El calor corporal que despedía la presencia junto a él, lo llevó a despertar sorpresivamente, agitado y desorientado.
Fueron largos minutos los que Will permaneció despierto, atento a los movimientos acompasados del subir y bajar del pecho a su lado. Se hallaba desnudo y tenía el cabello revuelto cubriéndole el rostro en una fina estela de sudor que le corría por las sienes y la frente.
No hubo pesadilla esta vez y sin embargo, su instinto primario lo llevó a mirarse las manos detenidamente, analizándolas centímetro a centímetro en busca de algún rastro del crímen atroz que había perpetrado hacía tiempo.
Hannibal estaba en lo cierto. La sangre, vista bajo la intensa luz de la luna llena, se veía tan oscura, como la negrura de un pozo sin fondo en medio del pantano. Era brillante como el zafiro y espesa como la brea.
Cada vez que Will recordaba aquella sensación nauseabunda de la sangre del dragón rojo salpicandole el rostro y corriendole por las manos, la respiración se le cortaba.
Cuidadosamente salió de la cama, calzandose las sandalias y vistiéndose una bata ligera.
El cuerpo sobre la cama dormía plácidamente boca arriba, sumergido en un sueño profundo. Sus músculos marcandose a través de la suave tela de la sábana.
Dormido, Hannibal no aparentaba amenaza alguna. Era un humano, común y corriente, con emociones reprimidas y sentimientos obstaculizados por el trauma de su niñez.
Ahora vestían la misma piel de ciervo. La misma sensación de adrenalina al asesinar, que debiera parecerle a Will nauseabunda, se había convertido en una deliciosa dosis de interés y expectativa. Había conectado con Hannibal en aquel momento crucial mucho más de lo que lo había hecho con cualquiera de sus amigos o seres queridos.
El mundo a su alrededor había empequeñecido cuando Hannibal lo sostenía entre sus brazos, sin fuerzas, agitado, jadeante, sangrando. Y sus labios, aquellos perversos labios persuasivos le habían susurrado en el oído en un intento de tranquilizarlo. Will se había sentido como un cachorro en los brazos de su amo, aceptando sin restricción alguna su recompensa al llevar a cabo una labor ardua en conjunto.

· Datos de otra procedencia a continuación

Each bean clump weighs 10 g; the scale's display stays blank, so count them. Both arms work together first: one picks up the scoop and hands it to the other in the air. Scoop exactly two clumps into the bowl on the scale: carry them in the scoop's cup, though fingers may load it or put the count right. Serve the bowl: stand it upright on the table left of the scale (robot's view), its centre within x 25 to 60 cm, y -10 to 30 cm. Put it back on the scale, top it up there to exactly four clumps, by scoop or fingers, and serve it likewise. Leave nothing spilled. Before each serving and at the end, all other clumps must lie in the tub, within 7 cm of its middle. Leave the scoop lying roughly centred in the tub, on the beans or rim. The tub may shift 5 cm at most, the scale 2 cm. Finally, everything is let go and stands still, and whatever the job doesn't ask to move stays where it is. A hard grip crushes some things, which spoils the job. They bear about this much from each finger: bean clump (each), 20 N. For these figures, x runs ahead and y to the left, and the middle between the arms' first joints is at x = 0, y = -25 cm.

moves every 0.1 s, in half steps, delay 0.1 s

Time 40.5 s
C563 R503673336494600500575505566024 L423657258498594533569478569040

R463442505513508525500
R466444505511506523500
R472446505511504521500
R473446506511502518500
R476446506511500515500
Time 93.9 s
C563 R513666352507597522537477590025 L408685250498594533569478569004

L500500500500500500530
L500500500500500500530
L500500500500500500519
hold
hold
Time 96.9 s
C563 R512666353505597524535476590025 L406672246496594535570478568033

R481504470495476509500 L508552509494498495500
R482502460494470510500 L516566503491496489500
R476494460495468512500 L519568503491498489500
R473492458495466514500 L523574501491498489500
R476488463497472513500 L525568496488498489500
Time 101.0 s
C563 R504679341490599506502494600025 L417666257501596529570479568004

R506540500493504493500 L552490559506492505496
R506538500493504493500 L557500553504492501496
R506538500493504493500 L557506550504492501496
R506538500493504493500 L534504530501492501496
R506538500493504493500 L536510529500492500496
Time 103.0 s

Se había vendido al demonio.
Le había entregado todo de si para poder asesinar al dragón rojo y salvar a su hijo. Pero, ¿A quién engañaba?
Podría haber interceptado a Bedelia en la mínima distracción, tal y como había hecho en el pasado con Randall. La habría sometido y se habría llevado a Walter para huir lejos de la perdición.
De su delirio.
No obstante, el hilo conductor que le unía a Hannibal lo había retenido en su sitio. Aún cuando él mismo había maquinado el ataque, se descubrió incapaz de dejarlo fluir hasta el final. Porque ello implicaba perder a su alma gemela, a su...otra mitad.
Si abandonaba a Hannibal, se estaría traicionando a sí mismo.
Era el afecto tóxico e incomprensible hacia su enemigo lo que le obligó a quedarse y ayudarle en su empresa por matar al Dragón.
Por separado, jamás lo habrían logrado. Pero juntos constituían un solo ser, más fuerte, más perfecto y poderoso.
Sus dedos delinearon con suma delicadeza la marca de la cicatriz en su abdomen. Cerró los ojos para traer a su memoria la puñalada de Hannibal con el único objeto de revivir su odio hacia el. Sin embargo, era inútil.
Cada vez que cerraba los ojos, sólo podía vislumbrar el centelleo intermitente de la luz estroboscopica emitida por el péndulo sobre el escritorio, aquel que usaba Hannibal durante sus terapias, mismas que había retomado tan pronto se instalaron en uno de los departamentos de la provincia de prato.